So then there were 5 – More Questions than Answers for the UNWTO Executive Council when voting in the new Secretary General on Friday in Madrid.
(Opinion delivered by Professor Geoffrey Lipman)

Alain St. Ange ran a valiant uphill campaign for Secretary General of UNWTO. It fell not on his ability or vision, but on the fact, that another candidate from Africa, Walter Mzembi has the support of the Members of the African Union – and that included Mr. St. Ange’s country of Seychelles.

In the end, it was the determining factor, and as the race got down to the wire it is no surprise that all the stops came out. It’s pity is that St. Ange’s vision on issues like climate, safety or small island needs, as well as his vitality, will be lost.

But one should not make the mistake of seeing Mr Mzembi simply as a political play. He is young but seasoned in a tough socio-political cauldron. He has done much to rekindle the spirit, visibility, and performance of Zimbabwe Tourism: as well as raising the profile and collaborative engagement of African nations through his longstanding chairmanship of the UNWTO Commission for Africa.
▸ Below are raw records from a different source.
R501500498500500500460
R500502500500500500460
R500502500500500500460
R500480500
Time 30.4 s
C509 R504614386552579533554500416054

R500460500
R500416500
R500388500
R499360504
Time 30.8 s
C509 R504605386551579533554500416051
His plans for UNWTO are well thought through, bold, visionary, and yet at the same time soundly grounded in the organization’s structural reality.

It is why he presents a very attractive candidacy. And no one can doubt that Africa with its massive emerging population and development challenges would get a massive boost.

He faces tough opponents

Marcio Favilla is a committed Tourism leader, having served his country as Deputy Minister of Tourism and then as an Executive Director at UNWTO. He is a good man who understands the opportunities and challenges facing the organization in increasingly uncertain times. He is an insider but with significant outside experience. His program reflects this. Like the two previous Secretary Generals, he has been in the leadership of the organization for many years. His plans are sound and his commitment is total. He is a very safe pair of hands.
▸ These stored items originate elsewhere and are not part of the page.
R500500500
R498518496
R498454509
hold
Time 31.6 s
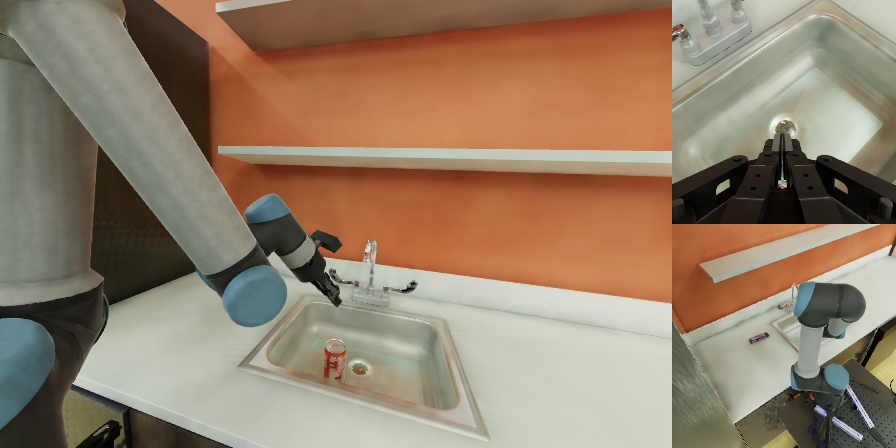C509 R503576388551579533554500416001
The Dho/Vogeler ticket is something new for the organization – where two people have teamed up to complement their individual strength and challenges as candidates. It is an anomaly. In the case of Carlos Vogeler he simply was unable to get the essential support of his government to run for the top job, and he covers the same region as Marcio Favilla. And the lead candidate Ambassador Young Shim Dho didn’t have the international political support needed to mount a powerful campaign. Hence the idea of 2 for one. The program they advocate is as expected preserving the good elements of the existing regime with a solid future focus – highly organized, designed and professionally presented.

There are however, positive and negative issues in the concept of a ticket rather than an individual – moral and legal, the age, experience, compatibility, and balance of the candidates. Then there is the complex issue of the place of the flagship ST-EP program – now with a new Korean based International Organization to manage it.
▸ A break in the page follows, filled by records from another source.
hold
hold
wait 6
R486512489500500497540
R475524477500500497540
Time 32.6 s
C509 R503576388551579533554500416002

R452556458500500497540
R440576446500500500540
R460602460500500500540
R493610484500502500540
But of course, here I must declare an interest, having conceived ST-EP, perhaps before its time, as a measurable, MDG delivery vehicle, in the spirit of today’s SDG’s

Finally, there are the relatively unknown candidates.

Ambassador Zurab Pololikashvili has run a formidable political leadership campaign using European solidarity and the proactive engagement of his Head of State to advance his candidature. His program of reform and stability is on the surface the kind of change the organization expects and needs. He targets the right internal / external realities as the other candidates. His “glocal” focus is an important recognition of increasing community influence on tourism’s future..

Ambassador Jaime Alberto Cabal the Colombian Ambassador to Austria, who identifies his President and country as a driving force behind his candidacy and Latin America as the base.. He rightly argues for a full UN state membership of UNWTO – from 150 to some 200 and especially the “free riding” Anglo-Saxon community. He majors also on increased collaboration with private sector and NGO interests through an extension and upgrade of the Affiliates. He presses the right industry buttons on security and sustainability, and it remains to be seen how deep his vision penetrates.

Aside from questions that have been raised on the levers that are being pulled by the campaigns, the real question is can someone with limited knowledge of the wide scale and scope of the UNWTO’s activities, as well as the global relationships, strengths, and weaknesses, really drive the change advocated in increasingly uncertain times.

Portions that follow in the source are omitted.